Remember “anonymized” data? The kind retail customers felt OK about sharing, because it couldn’t be tracked back to a specific individual? Turns out, according to the very bright folks at MIT, that anonymized is quite different from anonymous.
Researchers at MIT studied three months of credit card records for 1.1 million people, and the results were published today in the journal Science. For 40% of people, it took only two data points, without price information, to identify a customer. Five data points was enough to ID virtually everyone.
The ability to preserve anonymity in large data sets is important, because aggregated digital data can be a rich source of customer insights. Retailers analyzing anonymized credit-card histories could learn about customer tastes, trend information, seasonal variations and even weekly shopping rhythms. But re-identification is dangerous, and it will make customers less willing to give up any personal information and more likely to pay with cash.

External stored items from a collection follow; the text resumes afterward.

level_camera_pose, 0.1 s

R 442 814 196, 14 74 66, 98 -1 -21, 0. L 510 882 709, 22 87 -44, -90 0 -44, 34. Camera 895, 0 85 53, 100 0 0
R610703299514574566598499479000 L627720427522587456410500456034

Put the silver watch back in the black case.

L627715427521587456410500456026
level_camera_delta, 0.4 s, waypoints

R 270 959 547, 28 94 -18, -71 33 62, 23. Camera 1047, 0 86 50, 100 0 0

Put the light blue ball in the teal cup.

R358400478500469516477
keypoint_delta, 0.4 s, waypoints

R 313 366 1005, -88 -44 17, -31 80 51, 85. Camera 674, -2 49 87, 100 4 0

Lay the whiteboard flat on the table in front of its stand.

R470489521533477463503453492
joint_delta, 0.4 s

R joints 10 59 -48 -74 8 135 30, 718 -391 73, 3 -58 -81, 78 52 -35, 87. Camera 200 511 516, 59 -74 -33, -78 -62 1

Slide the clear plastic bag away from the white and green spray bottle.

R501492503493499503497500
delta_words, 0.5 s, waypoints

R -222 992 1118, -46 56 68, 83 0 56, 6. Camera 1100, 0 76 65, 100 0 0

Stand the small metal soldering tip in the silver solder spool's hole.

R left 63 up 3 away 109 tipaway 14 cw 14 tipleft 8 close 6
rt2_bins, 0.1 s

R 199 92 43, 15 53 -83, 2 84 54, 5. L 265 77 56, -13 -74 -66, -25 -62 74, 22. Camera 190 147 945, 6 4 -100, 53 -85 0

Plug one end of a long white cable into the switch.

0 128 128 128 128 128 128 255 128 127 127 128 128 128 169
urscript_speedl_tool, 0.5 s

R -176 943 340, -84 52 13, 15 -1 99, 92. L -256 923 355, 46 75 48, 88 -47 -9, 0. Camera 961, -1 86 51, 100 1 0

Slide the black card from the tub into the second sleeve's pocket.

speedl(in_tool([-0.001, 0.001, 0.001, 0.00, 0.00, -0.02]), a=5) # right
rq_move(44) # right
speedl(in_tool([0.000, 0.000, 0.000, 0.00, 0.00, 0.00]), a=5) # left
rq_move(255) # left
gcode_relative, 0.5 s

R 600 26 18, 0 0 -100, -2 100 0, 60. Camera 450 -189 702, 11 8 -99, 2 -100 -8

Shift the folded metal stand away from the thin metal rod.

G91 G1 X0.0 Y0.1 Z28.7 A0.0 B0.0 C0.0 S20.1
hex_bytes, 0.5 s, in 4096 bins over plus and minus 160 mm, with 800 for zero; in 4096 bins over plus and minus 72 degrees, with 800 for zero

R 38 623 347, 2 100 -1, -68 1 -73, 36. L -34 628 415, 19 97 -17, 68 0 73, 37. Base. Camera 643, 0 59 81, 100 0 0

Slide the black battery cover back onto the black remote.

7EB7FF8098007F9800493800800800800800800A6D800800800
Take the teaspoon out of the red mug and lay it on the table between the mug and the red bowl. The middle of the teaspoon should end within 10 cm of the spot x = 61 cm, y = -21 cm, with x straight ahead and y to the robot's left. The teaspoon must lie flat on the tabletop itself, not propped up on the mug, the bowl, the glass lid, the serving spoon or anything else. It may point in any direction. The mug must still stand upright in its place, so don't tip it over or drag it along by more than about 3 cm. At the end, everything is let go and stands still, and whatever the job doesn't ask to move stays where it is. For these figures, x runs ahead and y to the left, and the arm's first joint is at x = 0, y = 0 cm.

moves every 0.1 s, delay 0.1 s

What about coarsening the data, making it intentionally vague? The MIT researchers examined the effects of attempting to maintain privacy while still obtaining some useful analysis. The results were not encouraging. According to MIT News: “Even if the data set characterized each purchase as having taken place sometime in the span of a week at one of 150 stores in the same general areas, four purchases (with 50 percent uncertainty about price) would still be enough to identify more than 70 percent of users.” Therefore, a data set’s lack of names, home addresses, phone numbers or other obvious identifiers does not make it safe to release publicly.
Credit card data has great potential for retailers and should be gathered, but care must be taken to avoid re-identification. But the study does highlight the standard methods many companies use to anonymize their records. And it will certainly add fuel to the fire of those concerned about the consumer-tracking processes employed by advertising software and analytics companies.